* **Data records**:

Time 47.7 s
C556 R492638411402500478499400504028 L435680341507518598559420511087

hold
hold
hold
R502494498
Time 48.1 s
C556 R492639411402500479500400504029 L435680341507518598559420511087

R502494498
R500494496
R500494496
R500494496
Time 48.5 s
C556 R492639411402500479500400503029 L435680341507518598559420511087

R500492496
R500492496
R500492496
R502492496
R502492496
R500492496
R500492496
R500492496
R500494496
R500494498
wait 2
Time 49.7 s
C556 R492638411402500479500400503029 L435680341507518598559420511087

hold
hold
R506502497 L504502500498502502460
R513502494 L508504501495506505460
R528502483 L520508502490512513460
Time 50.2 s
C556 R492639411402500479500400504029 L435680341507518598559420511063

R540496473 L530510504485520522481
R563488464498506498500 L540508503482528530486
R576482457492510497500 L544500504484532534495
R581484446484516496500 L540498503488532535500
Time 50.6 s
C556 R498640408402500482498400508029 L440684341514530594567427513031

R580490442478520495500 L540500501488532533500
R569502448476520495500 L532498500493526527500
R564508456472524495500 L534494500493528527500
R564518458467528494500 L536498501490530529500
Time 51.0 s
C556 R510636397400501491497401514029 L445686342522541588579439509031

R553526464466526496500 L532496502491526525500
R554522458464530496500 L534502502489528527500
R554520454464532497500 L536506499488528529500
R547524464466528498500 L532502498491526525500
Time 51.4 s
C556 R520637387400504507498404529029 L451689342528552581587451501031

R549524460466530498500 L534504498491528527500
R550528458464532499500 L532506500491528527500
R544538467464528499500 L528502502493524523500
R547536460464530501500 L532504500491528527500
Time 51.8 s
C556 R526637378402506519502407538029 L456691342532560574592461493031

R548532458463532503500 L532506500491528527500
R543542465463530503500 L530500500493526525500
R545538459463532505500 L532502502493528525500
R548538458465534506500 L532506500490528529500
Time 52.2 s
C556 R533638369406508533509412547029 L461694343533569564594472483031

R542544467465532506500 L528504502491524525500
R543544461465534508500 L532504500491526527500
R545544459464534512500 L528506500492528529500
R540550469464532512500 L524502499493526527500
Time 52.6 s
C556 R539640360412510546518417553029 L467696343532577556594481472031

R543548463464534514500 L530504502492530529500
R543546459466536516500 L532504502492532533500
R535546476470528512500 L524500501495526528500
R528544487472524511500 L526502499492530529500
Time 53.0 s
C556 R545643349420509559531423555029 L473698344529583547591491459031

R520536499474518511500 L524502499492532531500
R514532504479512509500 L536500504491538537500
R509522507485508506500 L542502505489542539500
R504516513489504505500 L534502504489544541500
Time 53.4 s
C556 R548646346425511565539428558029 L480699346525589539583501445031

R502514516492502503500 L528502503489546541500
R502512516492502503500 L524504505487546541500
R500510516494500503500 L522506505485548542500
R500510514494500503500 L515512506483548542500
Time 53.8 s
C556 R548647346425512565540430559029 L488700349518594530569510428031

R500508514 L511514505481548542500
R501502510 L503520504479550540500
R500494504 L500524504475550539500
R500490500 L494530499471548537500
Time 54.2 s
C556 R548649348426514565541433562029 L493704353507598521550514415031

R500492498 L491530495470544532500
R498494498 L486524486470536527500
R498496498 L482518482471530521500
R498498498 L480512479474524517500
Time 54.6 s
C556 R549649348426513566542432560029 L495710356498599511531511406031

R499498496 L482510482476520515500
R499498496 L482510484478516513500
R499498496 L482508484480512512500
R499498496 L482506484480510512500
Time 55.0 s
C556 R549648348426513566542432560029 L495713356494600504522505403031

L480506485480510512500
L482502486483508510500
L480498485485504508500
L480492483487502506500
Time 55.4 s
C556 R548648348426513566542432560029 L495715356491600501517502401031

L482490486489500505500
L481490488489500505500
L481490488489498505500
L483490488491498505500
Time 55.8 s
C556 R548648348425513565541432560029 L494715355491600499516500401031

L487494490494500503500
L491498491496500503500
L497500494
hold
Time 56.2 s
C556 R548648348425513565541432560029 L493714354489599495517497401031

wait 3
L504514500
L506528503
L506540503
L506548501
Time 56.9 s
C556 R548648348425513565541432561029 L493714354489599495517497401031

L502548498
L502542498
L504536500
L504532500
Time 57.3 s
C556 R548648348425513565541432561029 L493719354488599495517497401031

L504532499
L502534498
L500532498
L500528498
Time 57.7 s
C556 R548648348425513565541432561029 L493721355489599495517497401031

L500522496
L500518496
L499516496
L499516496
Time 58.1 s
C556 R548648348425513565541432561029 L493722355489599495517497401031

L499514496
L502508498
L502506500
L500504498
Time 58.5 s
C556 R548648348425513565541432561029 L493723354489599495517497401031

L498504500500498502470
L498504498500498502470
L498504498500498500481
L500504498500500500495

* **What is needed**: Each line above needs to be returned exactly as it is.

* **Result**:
Time 47.7 s
C556 R492638411402500478499400504028 L435680341507518598559420511087

hold
hold
hold
R502494498
Time 48.1 s
C556 R492639411402500479500400504029 L435680341507518598559420511087

R502494498
R500494496
R500494496
R500494496
Time 48.5 s
C556 R492639411402500479500400503029 L435680341507518598559420511087

R500492496
R500492496
R500492496
R502492496
R502492496
R500492496
R500492496
R500492496
R500494496
R500494498
wait 2
Time 49.7 s
C556 R492638411402500479500400503029 L435680341507518598559420511087

hold
hold
R506502497 L504502500498502502460
R513502494 L508504501495506505460
R528502483 L520508502490512513460
Time 50.2 s
C556 R492639411402500479500400504029 L435680341507518598559420511063

R540496473 L530510504485520522481
R563488464498506498500 L540508503482528530486
R576482457492510497500 L544500504484532534495
R581484446484516496500 L540498503488532535500
Time 50.6 s
C556 R498640408402500482498400508029 L440684341514530594567427513031

R580490442478520495500 L540500501488532533500
R569502448476520495500 L532498500493526527500
R564508456472524495500 L534494500493528527500
R564518458467528494500 L536498501490530529500
Time 51.0 s
C556 R510636397400501491497401514029 L445686342522541588579439509031

R553526464466526496500 L532496502491526525500
R554522458464530496500 L534502502489528527500
R554520454464532497500 L536506499488528529500
R547524464466528498500 L532502498491526525500
Time 51.4 s
C556 R520637387400504507498404529029 L451689342528552581587451501031

R549524460466530498500 L534504498491528527500
R550528458464532499500 L532506500491528527500
R544538467464528499500 L528502502493524523500
R547536460464530501500 L532504500491528527500
Time 51.8 s
C556 R526637378402506519502407538029 L456691342532560574592461493031

R548532458463532503500 L532506500491528527500
R543542465463530503500 L530500500493526525500
R545538459463532505500 L532502502493528525500
R548538458465534506500 L532506500490528529500
Time 52.2 s
C556 R533638369406508533509412547029 L461694343533569564594472483031

R542544467465532506500 L528504502491524525500
R543544461465534508500 L532504500491526527500
R545544459464534512500 L528506500492528529500
R540550469464532512500 L524502499493526527500
Time 52.6 s
C556 R539640360412510546518417553029 L467696343532577556594481472031

R543548463464534514500 L530504502492530529500
R543546459466536516500 L532504502492532533500
R535546476470528512500 L524500501495526528500
R528544487472524511500 L526502499492530529500
Time 53.0 s
C556 R545643349420509559531423555029 L473698344529583547591491459031

R520536499474518511500 L524502499492532531500
R514532504479512509500 L536500504491538537500
R509522507485508506500 L542502505489542539500
R504516513489504505500 L534502504489544541500
Time 53.4 s
C556 R548646346425511565539428558029 L480699346525589539583501445031

R502514516492502503500 L528502503489546541500
R502512516492502503500 L524504505487546541500
R500510516494500503500 L522506505485548542500
R500510514494500503500 L515512506483548542500
Time 53.8 s
C556 R548647346425512565540430559029 L488700349518594530569510428031

R500508514 L511514505481548542500
R501502510 L503520504479550540500
R500494504 L500524504475550539500
R500490500 L494530499471548537500
Time 54.2 s
C556 R548649348426514565541433562029 L493704353507598521550514415031

R500492498 L491530495470544532500
R498494498 L486524486470536527500
R498496498 L482518482471530521500
R498498498 L480512479474524517500
Time 54.6 s
C556 R549649348426513566542432560029 L495710356498599511531511406031

R499498496 L482510482476520515500
R499498496 L482510484478516513500
R499498496 L482508484480512512500
R499498496 L482506484480510512500
Time 55.0 s
C556 R549648348426513566542432560029 L495713356494600504522505403031

L480506485480510512500
L482502486483508510500
L480498485485504508500
L480492483487502506500
Time 55.4 s
C556 R548648348426513566542432560029 L495715356491600501517502401031

L482490486489500505500
L481490488489500505500
L481490488489498505500
L483490488491498505500
Time 55.8 s
C556 R548648348425513565541432560029 L494715355491600499516500401031

L487494490494500503500
L491498491496500503500
L497500494
hold
Time 56.2 s
C556 R548648348425513565541432560029 L493714354489599495517497401031

wait 3
L504514500
L506528503
L506540503
L506548501
Time 56.9 s
C556 R548648348425513565541432561029 L493714354489599495517497401031

L502548498
L502542498
L504536500
L504532500
Time 57.3 s
C556 R548648348425513565541432561029 L493719354488599495517497401031

L504532499
L502534498
L500532498
L500528498
Time 57.7 s
C556 R548648348425513565541432561029 L493721355489599495517497401031

L500522496
L500518496
L499516496
L499516496
Time 58.1 s
C556 R548648348425513565541432561029 L493722355489599495517497401031

L499514496
L502508498
L502506500
L500504498
Time 58.5 s
C556 R548648348425513565541432561029 L493723354489599495517497401031

L498504500500498502470
L498504498500498502470
L498504498500498500481
L500504498500500500495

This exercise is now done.